= Elizabeth Burnett =

Scottish woman (1766–1790)

Elizabeth Burnett (1766 – 17 June 1790) was the younger daughter of the Scottish judge and philosopher James Burnett, Lord Monboddo, and a famous Edinburgh beauty of the late 18th century.

She is remembered as the young woman who is celebrated by the Scottish poet Robert Burns in his "Address to Edinburgh" (1786) and his "Elegy on The Late Miss Burnet of Monboddo" (1791), which Burns wrote after her early death from consumption (tuberculosis) at the age of 24.

The National Gallery of Scotland includes a drawing of Miss Elizabeth Burnett.

==Life==
Burnett was probably born at the family seat of Monboddo House in Kincardineshire. Her mother, also named Elizabeth or Elizabethe (born Farquharson), died soon after giving birth to her.
She is said to have met the poet Burns in the foyer of Edinburgh's Canongate Theatre and to have cemented their relationship at another meeting in Aberdeen. In 1786, Burns wrote in his poem "Address to Edinburgh" that "Dear as th' raptur'd thrill of joy; / Fair B––– strikes th' adoring eye". When the poem was reprinted, Burns added in a footnote: "Fair B. is heavenly Miss Burnet, daughter to Lord Monboddo, at whose house I have had the honour to be more than once. There has not been anything nearly like her in all the combinations of beauty, grace, and goodness the great Creator has formed since Milton's Eve on the first day of her existence."

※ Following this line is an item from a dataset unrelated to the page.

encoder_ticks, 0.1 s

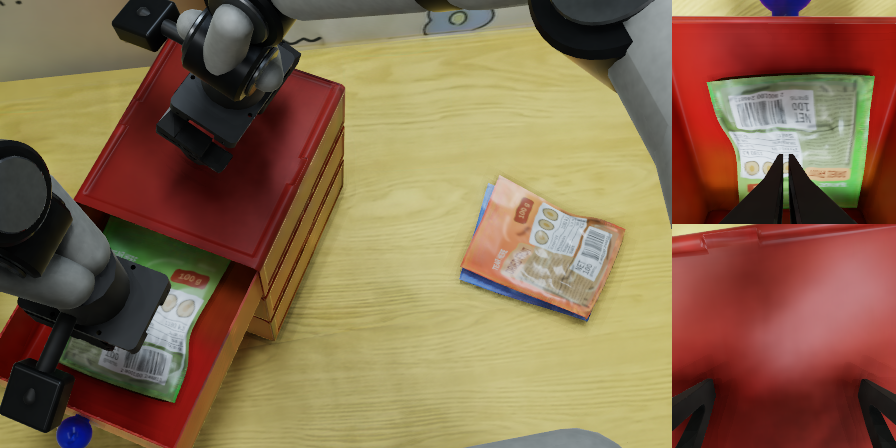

However, it is said that Elizabeth became seriously ill after learning of the poet's infidelity with another woman (although she must already have been suffering from the then incurable disease tuberculosis). Burns wrote in his "Elegy on The Late Miss Burnet of Monboddo" in 1791:

Life ne'er exulted in so rich a prize,
As Burnet, lovely from her native skies;
Nor envious death so triumph'd in a blow,
As that which laid th' accomplish'd Burnet low.

Thy form and mind, sweet maid, can I forget?
In richest ore the brightest jewel set!
In thee, high Heaven above was truest shown,
As by His noblest work the Godhead best is known.

Elizabeth is buried, along with her father, whom she pre-deceased by almost a decade, in Greyfriars Kirkyard near Edinburgh Castle where they both have unmarked graves in the burial enclosure of Patrick Grant of Elchies.
A portrait engraving of a young woman who is believed to be Elizabeth, dated 1814, is preserved at the Robert Burns Birthplace Museum at Alloway in Ayr. The present clan chief of the Burnetts of Leys, James Burnett of Crathes Castle in Aberdeenshire, believes that there may exist a lost painting of her.